Software, technology, sysadmin war stories, and more. Feed
Friday, July 8, 2011

Treat your children (processes) well

I've seen some pretty messed up excuses for code. These can usually be explained by inexperience or ignorance, but sometimes it seems to be willfully malicious. Other times, there's just plain genuine cluelessness at work, and the purpose of a code review is to keep that stuff out of the tree so that nobody else gets stuck dealing with it.

One time, there was a program which was being used to run some kind of benchmark. That is, it was a fairly large compiled chunk of C++ and other stuff and was being kicked off by a shell script, and that shell script was being kicked off by a Python program. So, granted, at this point, we're already pretty deep into the realm of all things evil, but someone actually found a way to make it worse.

I had noticed a problem with our testing machine. It seems it had been running out of disk space. Also, it was getting bogged down, and was starting to thrash a good bit, since something was tying up memory and CPU time. A glance showed my troublemaker. It was that benchmarking program. For some reason, it was getting wedged, and it kept a whole bunch of huge log files open, so our usual log rotator thing wasn't able to reclaim that space.

This particular test had an owner, so I filed a bug with him: please make this thing not do this. He didn't seem to know how. I said, look, just make sure you shut down anything you've started when your wrapper script exits. Leave things the way you found them. He didn't know how to do that, either. He wound up booking an appointment with me in person to talk about it.

So, we chatted. I told him that anything you start via fork() or similar on these systems is going to give you a process ID. You can just hang onto it and kill it later. If your original process doesn't do anything weird like forking again (and becoming a daemon), odds are that will do what we want. If it does, then you might be able to get something going with process groups. Yes, I had to explain fork, kill, setpgrp, setsid, and all of that other stuff to someone who supposedly was employed as a systems tester, but I digress.
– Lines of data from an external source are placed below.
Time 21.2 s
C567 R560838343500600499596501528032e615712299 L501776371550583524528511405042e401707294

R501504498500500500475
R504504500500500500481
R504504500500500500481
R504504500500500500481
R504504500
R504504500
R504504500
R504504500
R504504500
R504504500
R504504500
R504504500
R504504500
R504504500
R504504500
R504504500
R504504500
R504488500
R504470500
I got an update a couple of days later. He had come up with a design. It amounted to "list all of the processes on the system, filter it to look for things named benchmark_test, then kill them". In other words, in command-line speak, he added a script to do this:

ps aux | grep benchmark_test | grep -v grep | xargs kill -9

Now would be a good time for me to mention that this machine frequently ran multiple instances of the same test. It also ran a whole bunch of stuff as that same user account, with no telling what it was called. At best, this script would kill itself. The first failure mode is that it would kill any other instance of itself, including a completely unrelated test running on other target systems. The second failure mode is that it would also hit anything else which happened to have "benchmark_test" somewhere in its name.

Despite being shown how to do this stuff, he chose to ignore me and went back to his old tried and true scripting monkey approach. I said that was unacceptable. He went off and did other things. Months passed. Really, it was something like four months later when this came back up. In the mean time, we still had to occasionally clean up our system by hand to get rid of this cruft.

When this code review resurfaced, it happened rather strangely. He just posted a comment to the thread asking if it was okay now. I figured, okay, awesome, he must have finally invested the effort required to understand this and do it correctly. I looked at the code. It hadn't changed. Not only had it not changed in the past week or two, it was still the exact code from four months before when he first sent me that horrible brute-force process killing approach.

Given that his comment was "is this okay now", my answer was just: "no". Having already invested quite a bit of time trying to teach this person how to do his own job, I was no longer interested in elaborating. He didn't like this response at all. Within a couple of minutes, I had mails from both my boss and his boss saying how I need to be more constructive and all of this.

Oh. You did not do that. At this point, it was game time. I broke out all of our old communications, including the parts where I wrote a bunch of small programs to show him how things like fork() and kill() really work. I mentioned all of the back and forth and the time I took to explain all of this in person, and backed it up with the example programs. The managers in question backed off.

A couple of weeks later, he disappeared for some other part of the company. I guess he found a place where those kinds of shenanigans are welcomed with open arms.

Side note: it would have been far better if the program never got wedged, and we didn't have all of this wrapper stupidity going on, but suggesting a fix of the root cause to him would have been like showing a dog a card trick. I knew that much would fail. I just never thought something so trivial could go so wrong.